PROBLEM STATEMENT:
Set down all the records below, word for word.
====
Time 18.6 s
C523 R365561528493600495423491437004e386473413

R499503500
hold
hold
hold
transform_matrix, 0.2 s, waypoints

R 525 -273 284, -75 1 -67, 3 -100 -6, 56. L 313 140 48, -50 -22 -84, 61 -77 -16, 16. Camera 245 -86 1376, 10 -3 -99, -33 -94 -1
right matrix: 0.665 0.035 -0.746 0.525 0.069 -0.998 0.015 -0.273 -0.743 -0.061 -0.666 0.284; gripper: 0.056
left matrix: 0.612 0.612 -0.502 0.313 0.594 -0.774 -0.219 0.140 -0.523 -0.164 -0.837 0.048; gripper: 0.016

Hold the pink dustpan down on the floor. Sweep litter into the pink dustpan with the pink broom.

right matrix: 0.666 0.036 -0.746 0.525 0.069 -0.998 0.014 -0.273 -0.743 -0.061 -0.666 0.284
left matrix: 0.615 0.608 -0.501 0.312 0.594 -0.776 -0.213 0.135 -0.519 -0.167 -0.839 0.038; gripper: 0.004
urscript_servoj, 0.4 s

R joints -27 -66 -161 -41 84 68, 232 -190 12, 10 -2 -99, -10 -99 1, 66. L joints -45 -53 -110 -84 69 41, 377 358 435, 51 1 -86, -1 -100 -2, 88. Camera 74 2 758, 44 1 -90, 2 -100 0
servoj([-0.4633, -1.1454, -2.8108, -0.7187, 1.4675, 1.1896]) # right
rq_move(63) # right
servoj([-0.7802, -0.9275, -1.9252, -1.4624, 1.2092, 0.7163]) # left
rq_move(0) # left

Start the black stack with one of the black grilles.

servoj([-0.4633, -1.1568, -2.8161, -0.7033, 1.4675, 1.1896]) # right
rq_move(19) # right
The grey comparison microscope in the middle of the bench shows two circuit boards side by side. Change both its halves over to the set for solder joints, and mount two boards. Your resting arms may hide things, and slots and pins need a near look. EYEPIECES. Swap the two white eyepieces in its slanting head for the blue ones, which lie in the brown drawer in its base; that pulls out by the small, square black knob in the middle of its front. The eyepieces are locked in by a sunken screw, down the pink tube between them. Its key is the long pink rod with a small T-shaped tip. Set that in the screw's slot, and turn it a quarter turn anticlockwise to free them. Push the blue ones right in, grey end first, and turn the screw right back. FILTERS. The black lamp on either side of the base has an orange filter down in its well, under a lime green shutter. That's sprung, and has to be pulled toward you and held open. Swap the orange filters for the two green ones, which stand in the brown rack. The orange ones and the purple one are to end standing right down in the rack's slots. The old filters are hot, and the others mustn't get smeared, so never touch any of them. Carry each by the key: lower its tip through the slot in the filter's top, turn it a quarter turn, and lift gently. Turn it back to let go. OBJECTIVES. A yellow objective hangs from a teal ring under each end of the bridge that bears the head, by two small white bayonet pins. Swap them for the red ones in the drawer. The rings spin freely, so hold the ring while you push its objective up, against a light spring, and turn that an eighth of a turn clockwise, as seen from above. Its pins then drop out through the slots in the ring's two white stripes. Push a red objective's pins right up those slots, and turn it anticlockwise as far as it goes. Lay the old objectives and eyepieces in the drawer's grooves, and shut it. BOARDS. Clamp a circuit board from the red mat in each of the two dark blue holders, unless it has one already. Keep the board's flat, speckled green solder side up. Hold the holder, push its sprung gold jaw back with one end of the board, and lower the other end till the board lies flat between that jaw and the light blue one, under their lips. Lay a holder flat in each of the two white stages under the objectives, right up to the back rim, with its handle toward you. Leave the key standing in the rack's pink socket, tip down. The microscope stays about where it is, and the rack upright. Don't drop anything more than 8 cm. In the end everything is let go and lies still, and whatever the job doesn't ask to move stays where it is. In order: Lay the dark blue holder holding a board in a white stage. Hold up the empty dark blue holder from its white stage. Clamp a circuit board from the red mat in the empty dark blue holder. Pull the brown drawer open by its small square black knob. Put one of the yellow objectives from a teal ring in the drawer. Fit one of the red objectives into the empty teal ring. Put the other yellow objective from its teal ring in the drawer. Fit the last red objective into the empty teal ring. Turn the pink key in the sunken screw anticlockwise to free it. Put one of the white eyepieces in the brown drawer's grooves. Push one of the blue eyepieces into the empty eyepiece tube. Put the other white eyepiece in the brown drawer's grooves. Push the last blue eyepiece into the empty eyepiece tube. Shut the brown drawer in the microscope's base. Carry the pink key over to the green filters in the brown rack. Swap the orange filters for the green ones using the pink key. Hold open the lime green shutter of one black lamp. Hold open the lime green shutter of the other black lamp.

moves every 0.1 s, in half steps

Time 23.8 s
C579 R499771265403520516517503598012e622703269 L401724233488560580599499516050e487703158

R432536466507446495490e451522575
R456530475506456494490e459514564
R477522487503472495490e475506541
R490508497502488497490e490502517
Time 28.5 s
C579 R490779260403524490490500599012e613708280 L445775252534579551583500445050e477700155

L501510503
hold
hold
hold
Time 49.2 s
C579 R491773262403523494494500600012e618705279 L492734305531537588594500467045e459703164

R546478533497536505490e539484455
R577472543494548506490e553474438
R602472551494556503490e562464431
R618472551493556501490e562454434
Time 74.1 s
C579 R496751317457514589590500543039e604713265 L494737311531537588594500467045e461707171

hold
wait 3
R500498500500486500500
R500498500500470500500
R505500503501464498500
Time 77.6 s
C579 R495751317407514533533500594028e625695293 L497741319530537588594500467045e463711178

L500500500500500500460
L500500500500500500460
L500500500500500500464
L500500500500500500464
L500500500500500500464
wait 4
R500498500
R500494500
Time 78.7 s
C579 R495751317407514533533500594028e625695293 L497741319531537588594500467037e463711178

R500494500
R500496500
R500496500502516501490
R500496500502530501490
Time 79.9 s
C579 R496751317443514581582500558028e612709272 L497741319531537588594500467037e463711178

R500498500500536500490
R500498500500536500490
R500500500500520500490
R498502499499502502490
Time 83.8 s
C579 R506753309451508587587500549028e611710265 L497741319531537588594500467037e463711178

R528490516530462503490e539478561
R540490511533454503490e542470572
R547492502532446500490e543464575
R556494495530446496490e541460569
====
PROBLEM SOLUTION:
Time 18.6 s
C523 R365561528493600495423491437004e386473413

R499503500
hold
hold
hold
transform_matrix, 0.2 s, waypoints

R 525 -273 284, -75 1 -67, 3 -100 -6, 56. L 313 140 48, -50 -22 -84, 61 -77 -16, 16. Camera 245 -86 1376, 10 -3 -99, -33 -94 -1
right matrix: 0.665 0.035 -0.746 0.525 0.069 -0.998 0.015 -0.273 -0.743 -0.061 -0.666 0.284; gripper: 0.056
left matrix: 0.612 0.612 -0.502 0.313 0.594 -0.774 -0.219 0.140 -0.523 -0.164 -0.837 0.048; gripper: 0.016

Hold the pink dustpan down on the floor. Sweep litter into the pink dustpan with the pink broom.

right matrix: 0.666 0.036 -0.746 0.525 0.069 -0.998 0.014 -0.273 -0.743 -0.061 -0.666 0.284
left matrix: 0.615 0.608 -0.501 0.312 0.594 -0.776 -0.213 0.135 -0.519 -0.167 -0.839 0.038; gripper: 0.004
urscript_servoj, 0.4 s

R joints -27 -66 -161 -41 84 68, 232 -190 12, 10 -2 -99, -10 -99 1, 66. L joints -45 -53 -110 -84 69 41, 377 358 435, 51 1 -86, -1 -100 -2, 88. Camera 74 2 758, 44 1 -90, 2 -100 0
servoj([-0.4633, -1.1454, -2.8108, -0.7187, 1.4675, 1.1896]) # right
rq_move(63) # right
servoj([-0.7802, -0.9275, -1.9252, -1.4624, 1.2092, 0.7163]) # left
rq_move(0) # left

Start the black stack with one of the black grilles.

servoj([-0.4633, -1.1568, -2.8161, -0.7033, 1.4675, 1.1896]) # right
rq_move(19) # right
The grey comparison microscope in the middle of the bench shows two circuit boards side by side. Change both its halves over to the set for solder joints, and mount two boards. Your resting arms may hide things, and slots and pins need a near look. EYEPIECES. Swap the two white eyepieces in its slanting head for the blue ones, which lie in the brown drawer in its base; that pulls out by the small, square black knob in the middle of its front. The eyepieces are locked in by a sunken screw, down the pink tube between them. Its key is the long pink rod with a small T-shaped tip. Set that in the screw's slot, and turn it a quarter turn anticlockwise to free them. Push the blue ones right in, grey end first, and turn the screw right back. FILTERS. The black lamp on either side of the base has an orange filter down in its well, under a lime green shutter. That's sprung, and has to be pulled toward you and held open. Swap the orange filters for the two green ones, which stand in the brown rack. The orange ones and the purple one are to end standing right down in the rack's slots. The old filters are hot, and the others mustn't get smeared, so never touch any of them. Carry each by the key: lower its tip through the slot in the filter's top, turn it a quarter turn, and lift gently. Turn it back to let go. OBJECTIVES. A yellow objective hangs from a teal ring under each end of the bridge that bears the head, by two small white bayonet pins. Swap them for the red ones in the drawer. The rings spin freely, so hold the ring while you push its objective up, against a light spring, and turn that an eighth of a turn clockwise, as seen from above. Its pins then drop out through the slots in the ring's two white stripes. Push a red objective's pins right up those slots, and turn it anticlockwise as far as it goes. Lay the old objectives and eyepieces in the drawer's grooves, and shut it. BOARDS. Clamp a circuit board from the red mat in each of the two dark blue holders, unless it has one already. Keep the board's flat, speckled green solder side up. Hold the holder, push its sprung gold jaw back with one end of the board, and lower the other end till the board lies flat between that jaw and the light blue one, under their lips. Lay a holder flat in each of the two white stages under the objectives, right up to the back rim, with its handle toward you. Leave the key standing in the rack's pink socket, tip down. The microscope stays about where it is, and the rack upright. Don't drop anything more than 8 cm. In the end everything is let go and lies still, and whatever the job doesn't ask to move stays where it is. In order: Lay the dark blue holder holding a board in a white stage. Hold up the empty dark blue holder from its white stage. Clamp a circuit board from the red mat in the empty dark blue holder. Pull the brown drawer open by its small square black knob. Put one of the yellow objectives from a teal ring in the drawer. Fit one of the red objectives into the empty teal ring. Put the other yellow objective from its teal ring in the drawer. Fit the last red objective into the empty teal ring. Turn the pink key in the sunken screw anticlockwise to free it. Put one of the white eyepieces in the brown drawer's grooves. Push one of the blue eyepieces into the empty eyepiece tube. Put the other white eyepiece in the brown drawer's grooves. Push the last blue eyepiece into the empty eyepiece tube. Shut the brown drawer in the microscope's base. Carry the pink key over to the green filters in the brown rack. Swap the orange filters for the green ones using the pink key. Hold open the lime green shutter of one black lamp. Hold open the lime green shutter of the other black lamp.

moves every 0.1 s, in half steps

Time 23.8 s
C579 R499771265403520516517503598012e622703269 L401724233488560580599499516050e487703158

R432536466507446495490e451522575
R456530475506456494490e459514564
R477522487503472495490e475506541
R490508497502488497490e490502517
Time 28.5 s
C579 R490779260403524490490500599012e613708280 L445775252534579551583500445050e477700155

L501510503
hold
hold
hold
Time 49.2 s
C579 R491773262403523494494500600012e618705279 L492734305531537588594500467045e459703164

R546478533497536505490e539484455
R577472543494548506490e553474438
R602472551494556503490e562464431
R618472551493556501490e562454434
Time 74.1 s
C579 R496751317457514589590500543039e604713265 L494737311531537588594500467045e461707171

hold
wait 3
R500498500500486500500
R500498500500470500500
R505500503501464498500
Time 77.6 s
C579 R495751317407514533533500594028e625695293 L497741319530537588594500467045e463711178

L500500500500500500460
L500500500500500500460
L500500500500500500464
L500500500500500500464
L500500500500500500464
wait 4
R500498500
R500494500
Time 78.7 s
C579 R495751317407514533533500594028e625695293 L497741319531537588594500467037e463711178

R500494500
R500496500
R500496500502516501490
R500496500502530501490
Time 79.9 s
C579 R496751317443514581582500558028e612709272 L497741319531537588594500467037e463711178

R500498500500536500490
R500498500500536500490
R500500500500520500490
R498502499499502502490
Time 83.8 s
C579 R506753309451508587587500549028e611710265 L497741319531537588594500467037e463711178

R528490516530462503490e539478561
R540490511533454503490e542470572
R547492502532446500490e543464575
R556494495530446496490e541460569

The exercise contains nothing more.